Nolan’s two passes at the reinvented Batman franchise stuck to more straightforward  narrative patterns – introduce a bad guy, introduce a good guy and let them do battle. While both films were commercially and critically well-received, you couldn’t help but wonder: What would the world of Batman look like if Nolan was given the freedom to make a film as intellectually complex as Memento but had far more star power than Guy Pearce?

Enter Inception, a phenomenally complex story with  bankable stars set against the backdrop of the human brain’s capacity to create and control memories. We begin with Dom Cobb, a merchant of mind control played by Leonardo DiCaprio, as he seeks to win over a potential client for his services. Awarded the assignment of a lifetime, he sets out to assemble a team of  experts (including child-star-done-right Joseph Gordon-Levitt and everyone’s favorite pregnant teenager Ellen Page) charged with constructing a world inside the mind of Robert Fischer, the heir to a global energy conglomerate played by Cillian Murphy, doing his best work since ‘28 Days Later.’
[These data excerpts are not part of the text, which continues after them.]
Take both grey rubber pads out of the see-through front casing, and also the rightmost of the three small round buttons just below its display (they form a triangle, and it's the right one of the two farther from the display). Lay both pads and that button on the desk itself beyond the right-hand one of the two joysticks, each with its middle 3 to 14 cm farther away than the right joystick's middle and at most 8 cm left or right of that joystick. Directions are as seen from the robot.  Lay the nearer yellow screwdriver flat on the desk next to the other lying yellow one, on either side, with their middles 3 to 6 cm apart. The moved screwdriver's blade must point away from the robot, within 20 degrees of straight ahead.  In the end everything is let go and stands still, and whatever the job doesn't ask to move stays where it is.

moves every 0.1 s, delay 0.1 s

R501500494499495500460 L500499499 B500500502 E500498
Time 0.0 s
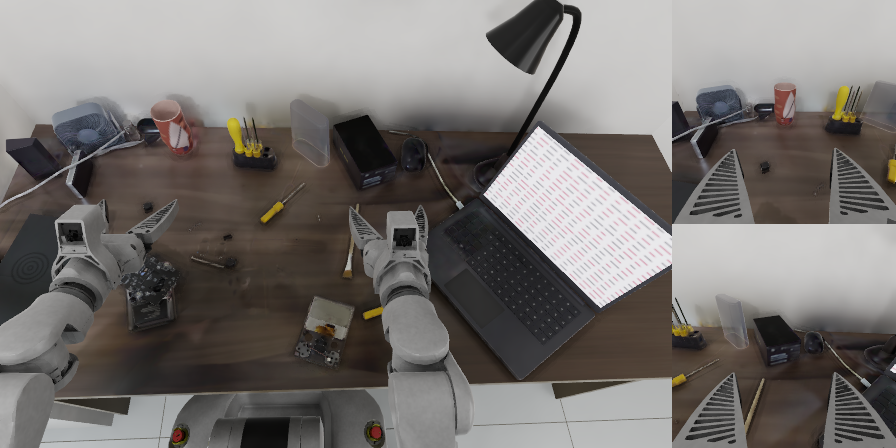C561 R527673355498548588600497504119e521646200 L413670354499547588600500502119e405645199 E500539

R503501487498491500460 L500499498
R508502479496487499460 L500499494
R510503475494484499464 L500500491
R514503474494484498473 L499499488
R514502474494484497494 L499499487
Here's where things start to get really complicated: across layers and layers of the mind and deeper and deeper states of unconsciousness, our ‘heroes’ begin an epic battle for control of the mind. Absurdity reins supreme. The gunshots are real but lack immediate consequences. Time lines are constantly manipulated but ultimately there is a race against the clock. People can simultaneously live and thrive in various states and places in various medical and mental conditions all at the same time.

In short, there is a lot of information to keep track of in Nolan's invented world. The initial reaction of most, if not all, viewers will be to stop and try to figure out the route that brought them to this point. Every thinking man and woman viewer will make an effort to halt the conflicting messages and stop the war in their own mind.

Take my advice: surrender to Inception and allow Nolan to take you on this guided tour his mind – I can offer a guarantee that the seamless script will bring you home safely.